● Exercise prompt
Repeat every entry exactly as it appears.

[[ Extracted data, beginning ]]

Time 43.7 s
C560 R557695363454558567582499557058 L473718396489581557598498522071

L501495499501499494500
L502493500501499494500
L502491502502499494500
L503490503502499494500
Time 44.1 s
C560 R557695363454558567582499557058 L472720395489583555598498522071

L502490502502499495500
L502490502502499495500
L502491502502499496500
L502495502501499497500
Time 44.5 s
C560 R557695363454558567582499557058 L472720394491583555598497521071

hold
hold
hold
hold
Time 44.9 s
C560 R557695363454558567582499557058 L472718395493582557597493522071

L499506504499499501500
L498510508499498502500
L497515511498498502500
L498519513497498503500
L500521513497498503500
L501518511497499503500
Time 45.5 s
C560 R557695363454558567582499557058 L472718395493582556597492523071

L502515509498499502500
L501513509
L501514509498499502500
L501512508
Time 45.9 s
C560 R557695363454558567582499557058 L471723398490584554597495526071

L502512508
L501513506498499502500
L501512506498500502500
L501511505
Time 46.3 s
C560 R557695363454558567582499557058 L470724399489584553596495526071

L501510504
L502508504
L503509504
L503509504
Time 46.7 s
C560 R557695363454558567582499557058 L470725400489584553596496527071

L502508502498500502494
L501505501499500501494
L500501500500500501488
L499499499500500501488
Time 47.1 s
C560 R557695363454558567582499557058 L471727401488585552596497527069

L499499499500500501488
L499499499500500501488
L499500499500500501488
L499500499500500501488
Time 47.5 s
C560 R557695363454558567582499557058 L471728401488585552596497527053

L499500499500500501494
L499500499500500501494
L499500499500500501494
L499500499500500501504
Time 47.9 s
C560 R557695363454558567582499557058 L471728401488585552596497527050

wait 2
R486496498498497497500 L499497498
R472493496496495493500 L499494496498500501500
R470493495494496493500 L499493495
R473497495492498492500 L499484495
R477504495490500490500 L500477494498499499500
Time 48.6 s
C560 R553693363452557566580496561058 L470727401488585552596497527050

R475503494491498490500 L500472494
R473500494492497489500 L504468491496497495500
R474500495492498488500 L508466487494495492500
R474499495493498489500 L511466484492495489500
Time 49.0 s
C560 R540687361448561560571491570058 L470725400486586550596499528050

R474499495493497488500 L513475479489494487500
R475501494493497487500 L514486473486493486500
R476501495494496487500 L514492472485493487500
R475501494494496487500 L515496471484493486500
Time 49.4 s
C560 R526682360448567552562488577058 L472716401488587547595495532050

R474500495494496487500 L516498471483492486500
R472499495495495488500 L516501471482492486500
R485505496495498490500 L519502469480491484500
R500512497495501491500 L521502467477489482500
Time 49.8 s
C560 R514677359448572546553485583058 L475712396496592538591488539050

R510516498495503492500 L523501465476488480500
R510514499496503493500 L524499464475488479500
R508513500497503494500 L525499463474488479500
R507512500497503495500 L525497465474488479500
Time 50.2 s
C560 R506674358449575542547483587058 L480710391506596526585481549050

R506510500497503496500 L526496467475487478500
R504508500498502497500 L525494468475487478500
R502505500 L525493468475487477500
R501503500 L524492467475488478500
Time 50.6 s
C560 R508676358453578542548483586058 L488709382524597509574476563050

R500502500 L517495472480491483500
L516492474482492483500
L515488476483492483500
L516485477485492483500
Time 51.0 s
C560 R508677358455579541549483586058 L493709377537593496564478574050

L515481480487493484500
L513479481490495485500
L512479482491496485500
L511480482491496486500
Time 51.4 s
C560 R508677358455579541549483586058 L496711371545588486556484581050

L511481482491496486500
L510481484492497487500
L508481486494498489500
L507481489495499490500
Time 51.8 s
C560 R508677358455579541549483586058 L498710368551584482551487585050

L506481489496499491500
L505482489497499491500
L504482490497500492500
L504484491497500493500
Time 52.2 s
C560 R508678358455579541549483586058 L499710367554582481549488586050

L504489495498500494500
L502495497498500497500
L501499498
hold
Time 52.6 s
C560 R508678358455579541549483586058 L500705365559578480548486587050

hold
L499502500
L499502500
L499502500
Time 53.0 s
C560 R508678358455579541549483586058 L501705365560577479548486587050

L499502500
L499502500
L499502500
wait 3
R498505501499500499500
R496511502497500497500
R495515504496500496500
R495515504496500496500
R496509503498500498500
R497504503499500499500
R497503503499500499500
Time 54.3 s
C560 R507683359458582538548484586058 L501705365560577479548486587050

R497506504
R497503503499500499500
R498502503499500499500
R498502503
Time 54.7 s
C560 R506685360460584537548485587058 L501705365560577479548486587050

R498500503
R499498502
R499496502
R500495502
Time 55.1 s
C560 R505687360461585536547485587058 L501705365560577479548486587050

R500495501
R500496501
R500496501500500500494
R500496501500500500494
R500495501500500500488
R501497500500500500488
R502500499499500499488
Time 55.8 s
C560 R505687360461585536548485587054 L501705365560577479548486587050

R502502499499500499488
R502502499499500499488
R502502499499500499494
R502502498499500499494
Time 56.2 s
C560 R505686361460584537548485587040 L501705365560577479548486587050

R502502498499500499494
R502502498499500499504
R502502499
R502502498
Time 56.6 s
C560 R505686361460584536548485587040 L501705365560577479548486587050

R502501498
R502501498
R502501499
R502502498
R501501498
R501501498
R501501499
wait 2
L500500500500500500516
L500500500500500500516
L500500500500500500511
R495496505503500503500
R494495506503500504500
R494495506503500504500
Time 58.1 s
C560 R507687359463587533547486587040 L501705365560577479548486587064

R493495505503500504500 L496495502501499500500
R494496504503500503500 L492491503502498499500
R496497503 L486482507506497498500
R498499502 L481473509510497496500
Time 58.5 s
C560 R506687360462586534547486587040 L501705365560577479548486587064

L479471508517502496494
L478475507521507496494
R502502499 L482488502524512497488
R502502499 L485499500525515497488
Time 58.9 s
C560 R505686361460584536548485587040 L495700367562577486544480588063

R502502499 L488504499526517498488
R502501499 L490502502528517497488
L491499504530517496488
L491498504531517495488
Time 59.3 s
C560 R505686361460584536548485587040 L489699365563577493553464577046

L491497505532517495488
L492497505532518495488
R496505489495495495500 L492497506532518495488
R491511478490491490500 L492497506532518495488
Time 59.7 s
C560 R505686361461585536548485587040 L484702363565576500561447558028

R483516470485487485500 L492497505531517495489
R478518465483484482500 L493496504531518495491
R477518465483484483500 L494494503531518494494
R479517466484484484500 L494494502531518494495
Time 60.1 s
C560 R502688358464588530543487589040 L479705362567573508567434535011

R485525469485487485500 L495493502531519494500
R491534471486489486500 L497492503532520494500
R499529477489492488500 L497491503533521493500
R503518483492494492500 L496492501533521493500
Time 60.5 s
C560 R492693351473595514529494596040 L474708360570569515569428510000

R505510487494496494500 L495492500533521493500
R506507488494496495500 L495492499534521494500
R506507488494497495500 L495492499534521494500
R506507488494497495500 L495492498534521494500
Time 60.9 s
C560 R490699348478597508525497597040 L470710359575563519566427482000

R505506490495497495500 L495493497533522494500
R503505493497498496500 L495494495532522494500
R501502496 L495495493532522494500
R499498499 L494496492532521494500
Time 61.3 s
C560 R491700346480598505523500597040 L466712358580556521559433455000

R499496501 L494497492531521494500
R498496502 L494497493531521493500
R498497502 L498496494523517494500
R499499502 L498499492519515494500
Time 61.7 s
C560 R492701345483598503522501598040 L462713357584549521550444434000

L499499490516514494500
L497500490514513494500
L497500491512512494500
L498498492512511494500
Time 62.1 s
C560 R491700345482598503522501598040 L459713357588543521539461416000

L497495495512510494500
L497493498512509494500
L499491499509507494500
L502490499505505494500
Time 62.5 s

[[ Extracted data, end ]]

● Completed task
Time 43.7 s
C560 R557695363454558567582499557058 L473718396489581557598498522071

L501495499501499494500
L502493500501499494500
L502491502502499494500
L503490503502499494500
Time 44.1 s
C560 R557695363454558567582499557058 L472720395489583555598498522071

L502490502502499495500
L502490502502499495500
L502491502502499496500
L502495502501499497500
Time 44.5 s
C560 R557695363454558567582499557058 L472720394491583555598497521071

hold
hold
hold
hold
Time 44.9 s
C560 R557695363454558567582499557058 L472718395493582557597493522071

L499506504499499501500
L498510508499498502500
L497515511498498502500
L498519513497498503500
L500521513497498503500
L501518511497499503500
Time 45.5 s
C560 R557695363454558567582499557058 L472718395493582556597492523071

L502515509498499502500
L501513509
L501514509498499502500
L501512508
Time 45.9 s
C560 R557695363454558567582499557058 L471723398490584554597495526071

L502512508
L501513506498499502500
L501512506498500502500
L501511505
Time 46.3 s
C560 R557695363454558567582499557058 L470724399489584553596495526071

L501510504
L502508504
L503509504
L503509504
Time 46.7 s
C560 R557695363454558567582499557058 L470725400489584553596496527071

L502508502498500502494
L501505501499500501494
L500501500500500501488
L499499499500500501488
Time 47.1 s
C560 R557695363454558567582499557058 L471727401488585552596497527069

L499499499500500501488
L499499499500500501488
L499500499500500501488
L499500499500500501488
Time 47.5 s
C560 R557695363454558567582499557058 L471728401488585552596497527053

L499500499500500501494
L499500499500500501494
L499500499500500501494
L499500499500500501504
Time 47.9 s
C560 R557695363454558567582499557058 L471728401488585552596497527050

wait 2
R486496498498497497500 L499497498
R472493496496495493500 L499494496498500501500
R470493495494496493500 L499493495
R473497495492498492500 L499484495
R477504495490500490500 L500477494498499499500
Time 48.6 s
C560 R553693363452557566580496561058 L470727401488585552596497527050

R475503494491498490500 L500472494
R473500494492497489500 L504468491496497495500
R474500495492498488500 L508466487494495492500
R474499495493498489500 L511466484492495489500
Time 49.0 s
C560 R540687361448561560571491570058 L470725400486586550596499528050

R474499495493497488500 L513475479489494487500
R475501494493497487500 L514486473486493486500
R476501495494496487500 L514492472485493487500
R475501494494496487500 L515496471484493486500
Time 49.4 s
C560 R526682360448567552562488577058 L472716401488587547595495532050

R474500495494496487500 L516498471483492486500
R472499495495495488500 L516501471482492486500
R485505496495498490500 L519502469480491484500
R500512497495501491500 L521502467477489482500
Time 49.8 s
C560 R514677359448572546553485583058 L475712396496592538591488539050

R510516498495503492500 L523501465476488480500
R510514499496503493500 L524499464475488479500
R508513500497503494500 L525499463474488479500
R507512500497503495500 L525497465474488479500
Time 50.2 s
C560 R506674358449575542547483587058 L480710391506596526585481549050

R506510500497503496500 L526496467475487478500
R504508500498502497500 L525494468475487478500
R502505500 L525493468475487477500
R501503500 L524492467475488478500
Time 50.6 s
C560 R508676358453578542548483586058 L488709382524597509574476563050

R500502500 L517495472480491483500
L516492474482492483500
L515488476483492483500
L516485477485492483500
Time 51.0 s
C560 R508677358455579541549483586058 L493709377537593496564478574050

L515481480487493484500
L513479481490495485500
L512479482491496485500
L511480482491496486500
Time 51.4 s
C560 R508677358455579541549483586058 L496711371545588486556484581050

L511481482491496486500
L510481484492497487500
L508481486494498489500
L507481489495499490500
Time 51.8 s
C560 R508677358455579541549483586058 L498710368551584482551487585050

L506481489496499491500
L505482489497499491500
L504482490497500492500
L504484491497500493500
Time 52.2 s
C560 R508678358455579541549483586058 L499710367554582481549488586050

L504489495498500494500
L502495497498500497500
L501499498
hold
Time 52.6 s
C560 R508678358455579541549483586058 L500705365559578480548486587050

hold
L499502500
L499502500
L499502500
Time 53.0 s
C560 R508678358455579541549483586058 L501705365560577479548486587050

L499502500
L499502500
L499502500
wait 3
R498505501499500499500
R496511502497500497500
R495515504496500496500
R495515504496500496500
R496509503498500498500
R497504503499500499500
R497503503499500499500
Time 54.3 s
C560 R507683359458582538548484586058 L501705365560577479548486587050

R497506504
R497503503499500499500
R498502503499500499500
R498502503
Time 54.7 s
C560 R506685360460584537548485587058 L501705365560577479548486587050

R498500503
R499498502
R499496502
R500495502
Time 55.1 s
C560 R505687360461585536547485587058 L501705365560577479548486587050

R500495501
R500496501
R500496501500500500494
R500496501500500500494
R500495501500500500488
R501497500500500500488
R502500499499500499488
Time 55.8 s
C560 R505687360461585536548485587054 L501705365560577479548486587050

R502502499499500499488
R502502499499500499488
R502502499499500499494
R502502498499500499494
Time 56.2 s
C560 R505686361460584537548485587040 L501705365560577479548486587050

R502502498499500499494
R502502498499500499504
R502502499
R502502498
Time 56.6 s
C560 R505686361460584536548485587040 L501705365560577479548486587050

R502501498
R502501498
R502501499
R502502498
R501501498
R501501498
R501501499
wait 2
L500500500500500500516
L500500500500500500516
L500500500500500500511
R495496505503500503500
R494495506503500504500
R494495506503500504500
Time 58.1 s
C560 R507687359463587533547486587040 L501705365560577479548486587064

R493495505503500504500 L496495502501499500500
R494496504503500503500 L492491503502498499500
R496497503 L486482507506497498500
R498499502 L481473509510497496500
Time 58.5 s
C560 R506687360462586534547486587040 L501705365560577479548486587064

L479471508517502496494
L478475507521507496494
R502502499 L482488502524512497488
R502502499 L485499500525515497488
Time 58.9 s
C560 R505686361460584536548485587040 L495700367562577486544480588063

R502502499 L488504499526517498488
R502501499 L490502502528517497488
L491499504530517496488
L491498504531517495488
Time 59.3 s
C560 R505686361460584536548485587040 L489699365563577493553464577046

L491497505532517495488
L492497505532518495488
R496505489495495495500 L492497506532518495488
R491511478490491490500 L492497506532518495488
Time 59.7 s
C560 R505686361461585536548485587040 L484702363565576500561447558028

R483516470485487485500 L492497505531517495489
R478518465483484482500 L493496504531518495491
R477518465483484483500 L494494503531518494494
R479517466484484484500 L494494502531518494495
Time 60.1 s
C560 R502688358464588530543487589040 L479705362567573508567434535011

R485525469485487485500 L495493502531519494500
R491534471486489486500 L497492503532520494500
R499529477489492488500 L497491503533521493500
R503518483492494492500 L496492501533521493500
Time 60.5 s
C560 R492693351473595514529494596040 L474708360570569515569428510000

R505510487494496494500 L495492500533521493500
R506507488494496495500 L495492499534521494500
R506507488494497495500 L495492499534521494500
R506507488494497495500 L495492498534521494500
Time 60.9 s
C560 R490699348478597508525497597040 L470710359575563519566427482000

R505506490495497495500 L495493497533522494500
R503505493497498496500 L495494495532522494500
R501502496 L495495493532522494500
R499498499 L494496492532521494500
Time 61.3 s
C560 R491700346480598505523500597040 L466712358580556521559433455000

R499496501 L494497492531521494500
R498496502 L494497493531521493500
R498497502 L498496494523517494500
R499499502 L498499492519515494500
Time 61.7 s
C560 R492701345483598503522501598040 L462713357584549521550444434000

L499499490516514494500
L497500490514513494500
L497500491512512494500
L498498492512511494500
Time 62.1 s
C560 R491700345482598503522501598040 L459713357588543521539461416000

L497495495512510494500
L497493498512509494500
L499491499509507494500
L502490499505505494500
Time 62.5 s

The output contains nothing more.